听罢,商濯笑了,昭潭看着男人的脸色,似乎并没有生气。
“她的胆子倒是很大。”
是,蛮女的胆子一向大,商濯没有忘记。
敢直呼他的名字让他给交代,不是什么奇事,若是她一直忍气吞声,那才不像她。
听着昭潭转述过来的话,他已经完全可以想象到她气呼呼的场面,好似之前她为了一点微薄的钱财,
上一次她还忍气吞声,叫他给些银子就好她跟他来汴安了,自行离去。
眼下倒是敢跟他张牙舞爪闹了。
“殿下要过去吗?”昭潭问道。
商濯摇头,修长白净的手翻看着桌上从宫内带回来的,太子平日所熬煮吃的药渣。
“那迟姑娘那边....”该如何交代?
“本殿下还真的要给她交代?”商濯嗤笑。
昭潭有点看不明白了,殿下原先对阿滢姑娘耐心有余,眼下倒是薄情。
“叫她冷两日罢。”商濯道。
他的话似乎没有说完,昭潭在旁边等着,不多时,外面来了郎中,是常年跟在商濯身边的人,他上前检查药渣。
商濯从旁边抽出宣纸,提笔蘸墨。
写好信笺装好递了过来,“你把这个给她。”
昭潭领命带着信笺出去了。
次日天蒙亮,昭潭把信笺给阿滢,她看了,昭潭不知道信上写了什么,她看着看着,渐渐安静下来,脸色也没有昨日那般执拗难看。

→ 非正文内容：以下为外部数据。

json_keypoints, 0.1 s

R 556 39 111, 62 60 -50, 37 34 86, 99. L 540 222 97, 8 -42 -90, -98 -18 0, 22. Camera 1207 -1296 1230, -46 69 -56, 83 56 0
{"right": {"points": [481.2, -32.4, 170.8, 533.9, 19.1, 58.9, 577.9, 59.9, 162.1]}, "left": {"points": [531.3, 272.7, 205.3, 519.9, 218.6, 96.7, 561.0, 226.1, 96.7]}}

阿滢的静默在三日后破功,她又开始呱噪,“我想要见殿下。”
“你让殿下来。”她的语气没有上一次那般冲人,虽说语气依旧不客气,到底没有直呼二殿下的名讳了。
昭潭还是那句老话,“殿下事务繁忙,实在没有空闲。”
“好,那你带我去找他。”阿滢换了话茬。
“我有话要跟他说。”
“属下可以为姑娘转达。”
阿滢固执摇头,“我想要亲自跟他说。”
昭潭沉默良久,他想了一个折中的法子,抽出信笺,“如今正值多事之秋,恕属下暂时不能带姑娘出去,您有什么话不方便让属下转达,便写下来罢,属下一定替您转交至殿下手中。”

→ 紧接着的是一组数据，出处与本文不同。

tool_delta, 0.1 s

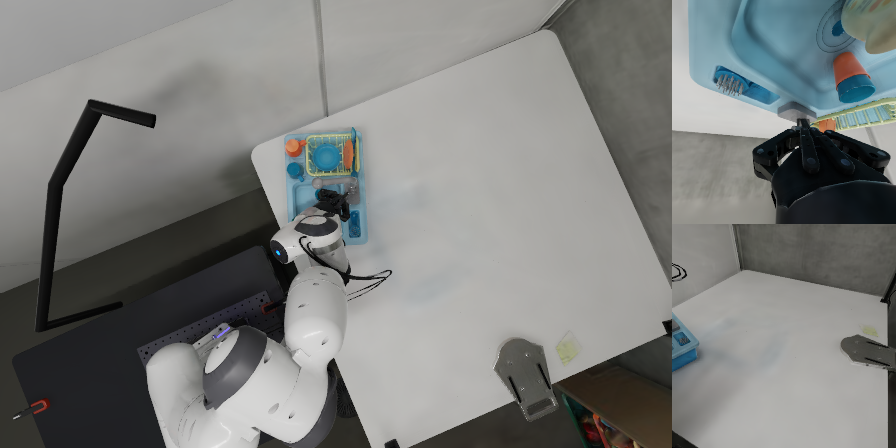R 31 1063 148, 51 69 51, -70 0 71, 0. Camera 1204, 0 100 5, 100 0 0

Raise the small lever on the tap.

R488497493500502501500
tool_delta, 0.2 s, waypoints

阿滢看着他手里的宣纸,抢了过来,狼毫笔到了手中,想到她状如鬼爬的字迹,最后把狼毫笔和宣纸都给丢了出去。
昭潭默默看着她耍性子发脾气。
这一天阿滢可算是没有再提什么,她照常用膳睡觉,昭潭原本以为她转了性子,想明白了。
谁知,第二日起,她开始拒绝用膳,说什么都不吃。昭潭让人把食物送到她的嘴边,又好言相劝一番,阿滢柴米油盐不进,说什么都不肯用膳。
夜里禀告了商濯,他眉头紧蹙,“...不必管她,饿极了,她便会吃了。”
商珠也用过同样的招数为了达到所求,她不经饿,夜里会偷偷让侍女给她拿吃的。
只是昭潭没有想到,阿滢是真的不肯用膳,她不吃不喝,三日后晕在了房中,请了郎中去把脉熬药,晕厥当中的她不肯喝药,没有办法了。

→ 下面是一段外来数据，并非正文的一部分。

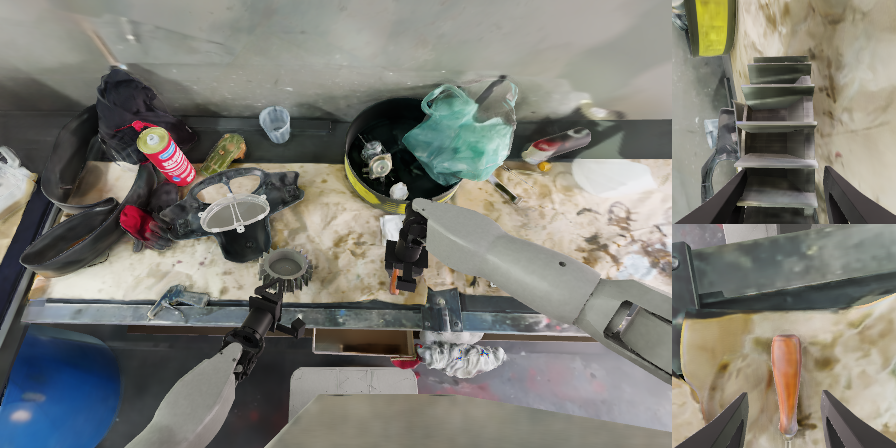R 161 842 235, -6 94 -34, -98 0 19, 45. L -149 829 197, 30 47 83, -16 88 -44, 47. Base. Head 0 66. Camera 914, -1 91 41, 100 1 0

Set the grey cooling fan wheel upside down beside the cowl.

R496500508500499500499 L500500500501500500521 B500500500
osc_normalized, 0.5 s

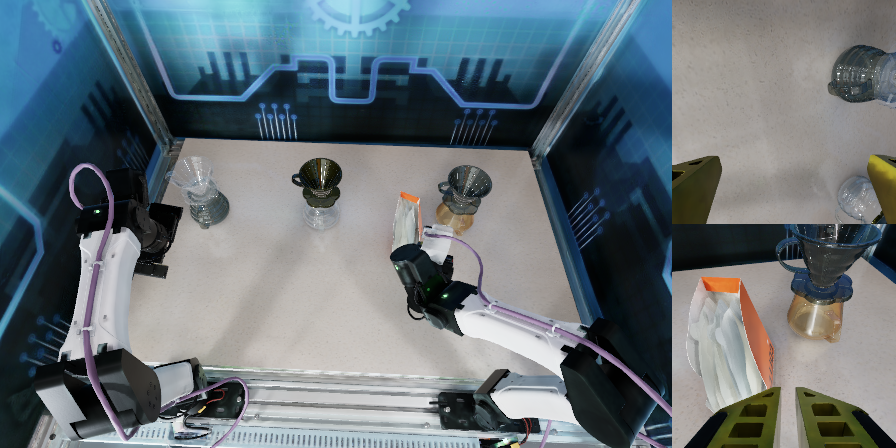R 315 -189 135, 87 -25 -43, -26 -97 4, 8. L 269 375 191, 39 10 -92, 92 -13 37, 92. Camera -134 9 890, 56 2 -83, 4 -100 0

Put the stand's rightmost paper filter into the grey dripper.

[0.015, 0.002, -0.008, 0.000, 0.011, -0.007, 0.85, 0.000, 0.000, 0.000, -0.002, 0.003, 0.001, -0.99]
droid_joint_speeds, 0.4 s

商濯听到消息,笔墨停顿,墨汁凝坠在笔尖,最终掉落,污了他的军事布防地形图。
“备车。”
郎中给阿滢扎了银针吊命,她是被疼醒的。
迷迷糊糊睁开眼,看到了一抹熟悉的高大身影缓缓行至眼前。
第25章
这抹身影最终在她的床榻边沿停了坐下。
虚弱不堪的小姑娘在朦胧的视线当中, 她见到一张俊美无双的脸庞,阿滢还以为是梦境。
虽说眼睛看不清楚却想跟他说话,干裂的唇翕动了两下, 想说的话还没有说出去,泪珠子已经先不受控制掉了下去, 她耸吸着挺俏的鼻尖。
不过是起了个头而已,晶莹剔透的泪珠子不受控制一般往下砸去, 模样好不可怜。
商濯看着她措不及防掉落的眼泪,心口莫名一烫。
“......”
印象里,他似乎还没有见过蛮女哭。
相处的日子虽短, 因为同吃同住在一方屋檐之下, 他见过她很多面, 娇蛮的, 惊恐的, 为了一两块铜板叉腰与人争执呵斥, 害羞脸红的, 委屈的,纠结的,抱着马哈哈哈大笑的。
唯独...好似没有见过她哭泣。
商濯原本以为她不会哭, 她性子倔么, 自然也就要强些, 毕竟被人刺杀,险些遭魏人玷污,知道人会吃人的真相,纵然吓得狠了, 都没有哼哼唧唧掉眼泪珠子哭泣,就是脸无比苍白。
就因为知道他要成亲了, 不过来看她,所以哭了?
她不停掉落的眼泪让商濯觉得,他隐瞒骗她的事情的严重性要强过之前她经历的惊险一切。
蛮女的眼泪既让他心中不悦,又叫他觉得快意,看来他在她心中所占的分量着实不轻了,已然胜过了许多。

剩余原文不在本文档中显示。